Solcore - Schrodinger_QW_absorption


Import libraries

In [ ]:
import matplotlib.pyplot as plt
import numpy as np

from solcore import si, material
from solcore.structure import Layer, Structure
import solcore.quantum_mechanics as QM
from solcore.constants import vacuum_permittivity, q

First we create the materials we need

In [ ]:
bulk = material("GaAs")(T=293, strained=False)
barrier = material("GaAsP")(T=293, P=0.1, strained=True)

As well as some of the layers

In [ ]:
top_layer = Layer(width=si("30nm"), material=bulk)
inter = Layer(width=si("3nm"), material=bulk)
barrier_layer = Layer(width=si("15nm"), material=barrier)
bottom_layer = top_layer

We are going to calculate the absorption coefficient of InGaAs QWs of fixed thickness but different compositions

In [ ]:
num_comp = 5
comp = np.linspace(0.05, 0.25, num_comp)
colors = plt.cm.jet(np.linspace(0, 1, num_comp))

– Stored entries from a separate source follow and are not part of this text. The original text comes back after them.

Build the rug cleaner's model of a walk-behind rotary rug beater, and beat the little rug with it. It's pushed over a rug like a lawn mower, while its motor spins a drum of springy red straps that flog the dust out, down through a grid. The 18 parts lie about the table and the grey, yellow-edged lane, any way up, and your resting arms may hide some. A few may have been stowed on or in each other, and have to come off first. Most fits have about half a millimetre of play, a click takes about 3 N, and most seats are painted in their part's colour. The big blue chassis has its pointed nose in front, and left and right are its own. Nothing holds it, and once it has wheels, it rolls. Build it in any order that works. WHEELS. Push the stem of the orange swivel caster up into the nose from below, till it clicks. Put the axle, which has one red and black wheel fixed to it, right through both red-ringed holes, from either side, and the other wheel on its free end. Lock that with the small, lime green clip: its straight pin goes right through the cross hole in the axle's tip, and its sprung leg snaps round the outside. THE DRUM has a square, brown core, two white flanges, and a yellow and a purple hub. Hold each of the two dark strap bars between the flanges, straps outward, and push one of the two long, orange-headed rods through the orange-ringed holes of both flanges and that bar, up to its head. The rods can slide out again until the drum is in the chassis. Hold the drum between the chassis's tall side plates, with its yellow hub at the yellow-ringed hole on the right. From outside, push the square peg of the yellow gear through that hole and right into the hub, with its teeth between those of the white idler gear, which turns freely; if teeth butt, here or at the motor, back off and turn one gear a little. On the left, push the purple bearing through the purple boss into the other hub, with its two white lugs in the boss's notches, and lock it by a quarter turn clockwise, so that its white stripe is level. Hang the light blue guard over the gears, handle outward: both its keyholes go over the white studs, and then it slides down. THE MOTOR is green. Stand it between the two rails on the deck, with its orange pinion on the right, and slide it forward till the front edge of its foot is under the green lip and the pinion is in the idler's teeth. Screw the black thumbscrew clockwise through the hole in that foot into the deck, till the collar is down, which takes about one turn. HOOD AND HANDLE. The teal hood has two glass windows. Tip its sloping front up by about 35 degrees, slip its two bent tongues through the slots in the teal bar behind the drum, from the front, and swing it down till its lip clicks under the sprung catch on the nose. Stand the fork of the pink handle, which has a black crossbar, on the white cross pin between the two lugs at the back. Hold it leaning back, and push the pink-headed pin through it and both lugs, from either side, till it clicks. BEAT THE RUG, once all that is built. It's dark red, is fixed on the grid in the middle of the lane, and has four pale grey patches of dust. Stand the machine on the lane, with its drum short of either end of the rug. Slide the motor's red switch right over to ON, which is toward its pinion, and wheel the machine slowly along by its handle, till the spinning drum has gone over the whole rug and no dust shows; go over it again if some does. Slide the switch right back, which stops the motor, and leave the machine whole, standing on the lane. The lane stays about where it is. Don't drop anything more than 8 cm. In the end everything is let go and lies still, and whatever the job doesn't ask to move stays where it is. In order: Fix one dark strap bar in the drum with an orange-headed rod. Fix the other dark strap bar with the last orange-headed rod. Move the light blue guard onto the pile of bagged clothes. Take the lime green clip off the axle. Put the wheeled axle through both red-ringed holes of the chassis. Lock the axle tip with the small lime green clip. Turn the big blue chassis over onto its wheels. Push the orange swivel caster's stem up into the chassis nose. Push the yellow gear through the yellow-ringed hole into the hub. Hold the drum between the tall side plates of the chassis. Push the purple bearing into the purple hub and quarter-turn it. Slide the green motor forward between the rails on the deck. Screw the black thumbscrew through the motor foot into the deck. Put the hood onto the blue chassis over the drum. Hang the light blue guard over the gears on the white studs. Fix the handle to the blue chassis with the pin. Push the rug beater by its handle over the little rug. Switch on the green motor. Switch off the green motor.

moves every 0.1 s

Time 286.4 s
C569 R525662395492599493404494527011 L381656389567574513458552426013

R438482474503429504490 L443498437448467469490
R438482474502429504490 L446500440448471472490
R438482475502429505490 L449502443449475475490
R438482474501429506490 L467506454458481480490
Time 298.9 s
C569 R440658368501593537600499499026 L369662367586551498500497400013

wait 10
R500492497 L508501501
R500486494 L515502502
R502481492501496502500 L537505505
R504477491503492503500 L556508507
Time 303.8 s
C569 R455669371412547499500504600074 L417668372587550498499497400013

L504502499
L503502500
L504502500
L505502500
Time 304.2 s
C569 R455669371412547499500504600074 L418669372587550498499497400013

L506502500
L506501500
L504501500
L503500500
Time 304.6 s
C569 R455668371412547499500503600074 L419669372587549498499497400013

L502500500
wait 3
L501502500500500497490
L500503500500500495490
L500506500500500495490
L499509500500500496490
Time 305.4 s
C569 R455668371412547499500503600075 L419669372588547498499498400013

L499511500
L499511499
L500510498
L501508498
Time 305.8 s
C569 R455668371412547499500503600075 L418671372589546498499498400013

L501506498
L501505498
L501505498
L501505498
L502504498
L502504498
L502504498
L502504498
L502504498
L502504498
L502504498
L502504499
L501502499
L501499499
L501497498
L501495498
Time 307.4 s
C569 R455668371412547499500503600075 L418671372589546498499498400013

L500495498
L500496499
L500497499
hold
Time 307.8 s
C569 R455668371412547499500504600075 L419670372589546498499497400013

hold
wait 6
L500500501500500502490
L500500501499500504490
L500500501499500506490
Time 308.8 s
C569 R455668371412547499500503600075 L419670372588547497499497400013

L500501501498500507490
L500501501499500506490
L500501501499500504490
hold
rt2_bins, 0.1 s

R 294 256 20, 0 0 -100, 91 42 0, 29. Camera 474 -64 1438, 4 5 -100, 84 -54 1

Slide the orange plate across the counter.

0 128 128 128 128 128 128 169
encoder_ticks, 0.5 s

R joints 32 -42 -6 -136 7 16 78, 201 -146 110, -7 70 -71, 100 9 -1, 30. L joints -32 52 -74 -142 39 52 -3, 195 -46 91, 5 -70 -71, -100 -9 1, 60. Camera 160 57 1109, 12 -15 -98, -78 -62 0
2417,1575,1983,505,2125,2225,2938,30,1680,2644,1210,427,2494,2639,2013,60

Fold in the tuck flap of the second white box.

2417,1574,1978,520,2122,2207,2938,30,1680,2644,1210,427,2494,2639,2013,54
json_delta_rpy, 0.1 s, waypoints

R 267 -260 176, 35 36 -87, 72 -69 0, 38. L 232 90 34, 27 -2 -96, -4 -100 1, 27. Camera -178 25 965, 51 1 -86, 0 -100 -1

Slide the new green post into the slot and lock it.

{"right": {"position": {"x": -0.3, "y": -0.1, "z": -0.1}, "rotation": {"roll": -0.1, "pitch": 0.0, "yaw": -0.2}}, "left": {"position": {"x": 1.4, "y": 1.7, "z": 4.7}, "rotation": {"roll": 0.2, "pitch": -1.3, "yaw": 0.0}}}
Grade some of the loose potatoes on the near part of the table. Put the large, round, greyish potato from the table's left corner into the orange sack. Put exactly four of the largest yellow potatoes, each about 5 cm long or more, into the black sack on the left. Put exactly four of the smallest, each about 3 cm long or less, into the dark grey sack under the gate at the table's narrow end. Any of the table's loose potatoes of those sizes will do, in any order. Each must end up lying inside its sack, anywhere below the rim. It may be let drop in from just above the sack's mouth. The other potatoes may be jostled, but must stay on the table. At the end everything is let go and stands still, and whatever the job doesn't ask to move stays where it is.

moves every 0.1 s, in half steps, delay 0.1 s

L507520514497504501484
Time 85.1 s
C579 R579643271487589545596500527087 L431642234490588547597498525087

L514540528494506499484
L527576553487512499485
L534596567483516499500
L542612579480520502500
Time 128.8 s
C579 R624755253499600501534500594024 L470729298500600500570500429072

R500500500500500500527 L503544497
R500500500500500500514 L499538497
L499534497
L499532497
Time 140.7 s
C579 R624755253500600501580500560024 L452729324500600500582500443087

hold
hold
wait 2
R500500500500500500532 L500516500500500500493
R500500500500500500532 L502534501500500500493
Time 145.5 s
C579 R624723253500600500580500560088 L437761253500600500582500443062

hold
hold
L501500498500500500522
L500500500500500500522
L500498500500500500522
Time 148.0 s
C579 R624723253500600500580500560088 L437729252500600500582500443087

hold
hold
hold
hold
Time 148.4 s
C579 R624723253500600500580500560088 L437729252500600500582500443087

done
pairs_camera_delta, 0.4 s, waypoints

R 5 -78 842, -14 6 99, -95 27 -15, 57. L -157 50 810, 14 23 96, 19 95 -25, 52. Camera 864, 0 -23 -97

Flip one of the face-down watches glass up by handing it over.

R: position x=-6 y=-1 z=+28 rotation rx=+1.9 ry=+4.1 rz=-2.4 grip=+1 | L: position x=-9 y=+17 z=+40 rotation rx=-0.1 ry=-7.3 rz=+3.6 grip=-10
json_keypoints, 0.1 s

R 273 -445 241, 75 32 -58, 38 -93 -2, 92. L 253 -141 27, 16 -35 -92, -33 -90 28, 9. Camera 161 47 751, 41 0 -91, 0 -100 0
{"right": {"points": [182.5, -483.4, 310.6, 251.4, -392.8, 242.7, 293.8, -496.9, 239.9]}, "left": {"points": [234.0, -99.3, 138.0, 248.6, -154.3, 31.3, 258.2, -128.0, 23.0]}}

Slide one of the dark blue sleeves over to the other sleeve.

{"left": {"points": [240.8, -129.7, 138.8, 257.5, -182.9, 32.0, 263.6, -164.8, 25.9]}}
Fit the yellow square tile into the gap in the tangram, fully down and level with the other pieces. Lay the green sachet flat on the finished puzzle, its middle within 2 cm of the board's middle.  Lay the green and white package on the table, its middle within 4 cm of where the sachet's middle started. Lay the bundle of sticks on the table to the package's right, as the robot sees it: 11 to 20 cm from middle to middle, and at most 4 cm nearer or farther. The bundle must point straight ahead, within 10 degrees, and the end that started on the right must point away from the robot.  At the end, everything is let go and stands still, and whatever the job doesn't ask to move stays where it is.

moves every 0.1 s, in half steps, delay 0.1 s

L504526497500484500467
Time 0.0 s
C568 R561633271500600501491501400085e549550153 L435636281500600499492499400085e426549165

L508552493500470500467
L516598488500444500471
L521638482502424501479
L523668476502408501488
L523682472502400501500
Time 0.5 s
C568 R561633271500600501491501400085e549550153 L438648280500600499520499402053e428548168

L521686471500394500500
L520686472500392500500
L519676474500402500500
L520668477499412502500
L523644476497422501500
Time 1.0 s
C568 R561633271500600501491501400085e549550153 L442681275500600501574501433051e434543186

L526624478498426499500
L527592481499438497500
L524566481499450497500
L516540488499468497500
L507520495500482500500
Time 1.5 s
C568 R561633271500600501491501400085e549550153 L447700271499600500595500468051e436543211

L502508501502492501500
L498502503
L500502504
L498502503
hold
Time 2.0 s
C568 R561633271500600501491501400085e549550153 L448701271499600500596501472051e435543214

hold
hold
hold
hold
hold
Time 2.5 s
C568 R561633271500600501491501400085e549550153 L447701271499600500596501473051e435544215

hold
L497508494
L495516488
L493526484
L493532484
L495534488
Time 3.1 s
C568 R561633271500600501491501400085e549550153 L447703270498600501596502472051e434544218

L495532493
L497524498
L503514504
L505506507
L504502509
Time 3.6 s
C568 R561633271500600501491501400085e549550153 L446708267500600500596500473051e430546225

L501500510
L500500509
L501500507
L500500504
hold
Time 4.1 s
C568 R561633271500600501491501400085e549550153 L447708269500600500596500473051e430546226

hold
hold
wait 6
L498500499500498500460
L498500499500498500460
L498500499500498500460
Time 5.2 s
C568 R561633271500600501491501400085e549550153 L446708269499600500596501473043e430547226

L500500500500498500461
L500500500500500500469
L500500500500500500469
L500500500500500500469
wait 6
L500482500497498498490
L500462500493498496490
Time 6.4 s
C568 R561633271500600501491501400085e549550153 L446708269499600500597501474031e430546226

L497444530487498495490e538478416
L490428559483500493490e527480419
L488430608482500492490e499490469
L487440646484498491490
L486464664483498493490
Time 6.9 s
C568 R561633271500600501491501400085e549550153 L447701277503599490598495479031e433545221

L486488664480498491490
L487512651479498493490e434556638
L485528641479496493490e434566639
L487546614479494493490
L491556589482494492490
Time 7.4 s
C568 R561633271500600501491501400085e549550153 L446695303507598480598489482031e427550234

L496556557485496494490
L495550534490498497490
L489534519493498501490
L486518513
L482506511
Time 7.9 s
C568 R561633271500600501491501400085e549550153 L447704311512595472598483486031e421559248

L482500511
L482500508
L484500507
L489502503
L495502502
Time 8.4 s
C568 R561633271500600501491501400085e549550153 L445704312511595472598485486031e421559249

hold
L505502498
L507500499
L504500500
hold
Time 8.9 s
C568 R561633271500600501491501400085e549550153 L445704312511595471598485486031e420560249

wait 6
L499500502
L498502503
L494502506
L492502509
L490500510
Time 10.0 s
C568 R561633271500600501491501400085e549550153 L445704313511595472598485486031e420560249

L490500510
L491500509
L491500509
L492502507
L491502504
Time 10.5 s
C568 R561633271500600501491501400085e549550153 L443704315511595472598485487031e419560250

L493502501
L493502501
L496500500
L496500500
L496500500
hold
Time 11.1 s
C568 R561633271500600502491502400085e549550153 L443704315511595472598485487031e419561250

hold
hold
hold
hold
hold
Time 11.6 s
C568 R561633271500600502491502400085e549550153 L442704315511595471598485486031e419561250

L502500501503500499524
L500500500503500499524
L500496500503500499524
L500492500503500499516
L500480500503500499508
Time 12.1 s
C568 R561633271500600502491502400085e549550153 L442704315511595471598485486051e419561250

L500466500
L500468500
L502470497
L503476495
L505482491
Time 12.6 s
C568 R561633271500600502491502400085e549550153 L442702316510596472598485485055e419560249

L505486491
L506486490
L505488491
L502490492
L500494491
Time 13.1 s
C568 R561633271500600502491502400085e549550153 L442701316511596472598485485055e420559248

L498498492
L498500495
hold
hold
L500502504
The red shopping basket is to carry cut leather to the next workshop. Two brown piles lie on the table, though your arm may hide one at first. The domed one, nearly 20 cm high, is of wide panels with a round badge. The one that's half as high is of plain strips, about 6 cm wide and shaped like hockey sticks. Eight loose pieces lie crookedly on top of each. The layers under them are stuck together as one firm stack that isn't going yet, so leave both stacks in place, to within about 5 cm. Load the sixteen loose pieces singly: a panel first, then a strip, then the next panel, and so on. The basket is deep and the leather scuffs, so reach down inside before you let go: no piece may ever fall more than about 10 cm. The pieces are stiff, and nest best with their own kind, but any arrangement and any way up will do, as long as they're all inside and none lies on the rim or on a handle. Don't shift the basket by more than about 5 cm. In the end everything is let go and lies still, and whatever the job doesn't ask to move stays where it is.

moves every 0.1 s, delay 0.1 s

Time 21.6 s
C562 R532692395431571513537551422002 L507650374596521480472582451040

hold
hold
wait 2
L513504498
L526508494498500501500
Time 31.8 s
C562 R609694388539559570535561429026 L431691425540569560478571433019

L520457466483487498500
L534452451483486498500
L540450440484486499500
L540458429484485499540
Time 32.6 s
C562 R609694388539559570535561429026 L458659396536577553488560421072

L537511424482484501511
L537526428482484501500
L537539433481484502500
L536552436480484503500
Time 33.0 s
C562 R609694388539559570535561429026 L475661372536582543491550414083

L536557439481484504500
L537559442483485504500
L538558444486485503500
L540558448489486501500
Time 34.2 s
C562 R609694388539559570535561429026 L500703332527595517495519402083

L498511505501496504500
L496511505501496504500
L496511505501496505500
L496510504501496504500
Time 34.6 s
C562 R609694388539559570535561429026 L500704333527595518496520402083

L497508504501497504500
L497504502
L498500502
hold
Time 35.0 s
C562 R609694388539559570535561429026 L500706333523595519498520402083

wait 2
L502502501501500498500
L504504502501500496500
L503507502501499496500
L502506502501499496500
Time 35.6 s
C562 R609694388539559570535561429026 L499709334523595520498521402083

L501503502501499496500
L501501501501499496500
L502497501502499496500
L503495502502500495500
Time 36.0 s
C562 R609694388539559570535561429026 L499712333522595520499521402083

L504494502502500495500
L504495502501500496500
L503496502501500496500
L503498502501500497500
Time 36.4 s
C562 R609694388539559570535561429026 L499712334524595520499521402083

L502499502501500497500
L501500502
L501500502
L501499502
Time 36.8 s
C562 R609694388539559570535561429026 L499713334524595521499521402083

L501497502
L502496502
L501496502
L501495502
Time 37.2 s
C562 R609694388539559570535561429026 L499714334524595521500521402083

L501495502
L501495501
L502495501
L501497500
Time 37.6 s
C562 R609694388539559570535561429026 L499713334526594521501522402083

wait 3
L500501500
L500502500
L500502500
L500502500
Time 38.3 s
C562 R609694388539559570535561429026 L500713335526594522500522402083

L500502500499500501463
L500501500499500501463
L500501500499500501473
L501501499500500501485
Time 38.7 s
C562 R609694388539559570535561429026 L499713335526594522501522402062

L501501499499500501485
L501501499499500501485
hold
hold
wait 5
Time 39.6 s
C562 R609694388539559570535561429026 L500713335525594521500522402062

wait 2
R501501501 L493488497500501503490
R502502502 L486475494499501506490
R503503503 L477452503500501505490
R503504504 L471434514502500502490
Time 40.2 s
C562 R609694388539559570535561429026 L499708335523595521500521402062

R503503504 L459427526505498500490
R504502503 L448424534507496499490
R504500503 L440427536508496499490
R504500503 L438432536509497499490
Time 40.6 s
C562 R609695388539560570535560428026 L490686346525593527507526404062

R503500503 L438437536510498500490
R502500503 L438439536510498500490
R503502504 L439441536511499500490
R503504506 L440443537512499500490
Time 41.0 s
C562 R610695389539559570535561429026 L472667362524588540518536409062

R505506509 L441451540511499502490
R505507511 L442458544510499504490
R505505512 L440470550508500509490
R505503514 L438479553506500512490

The absorption coefficients will be calculated at these energies and stored in alfas

In [ ]:
num_energy = 300
E = np.linspace(1.15, 1.5, num_energy) * q

We define some parameters need to calculate the shape of the excitonic absorption

In [ ]:
alpha_params = {
    "well_width": si("7.2nm"),
    "theta": 0,
    "eps": 12.9 * vacuum_permittivity,
    "espace": E,
    "hwhm": si("6meV"),
    "dimensionality": 0.16,
    "line_shape": "Gauss"
}

Plot results:

In [ ]:
# plt.figure(figsize=(4, 4.5))
for j, i in enumerate(comp):
    # We create the QW material at the given composition
    QW = material("InGaAs")(T=293, In=i, strained=True)

    # And the layer
    well_layer = Layer(width=si("7.2nm"), material=QW)

    # The following lines create the QW structure, with different number of QWs and interlayers
    test_structure = Structure([barrier_layer, inter, well_layer, inter, barrier_layer], substrate=bulk)

    # Finally, the quantum properties are claculated here
    output = QM.schrodinger(test_structure, quasiconfined=0, num_eigenvalues=20, alpha_params=alpha_params,
                            calculate_absorption=True)

    alfa = output[0]['alphaE'](E)
    plt.plot(1240 / (E / q), alfa / 100, label='{}%'.format(int(i * 100)))

plt.xlim(826, 1100)
plt.ylim(0, 23000)
plt.xlabel('Wavelength (nm)')
plt.ylabel('$\\alpha$ cm$^{-1}$')
plt.legend(loc='upper right', frameon=False)
plt.tight_layout()

plt.show()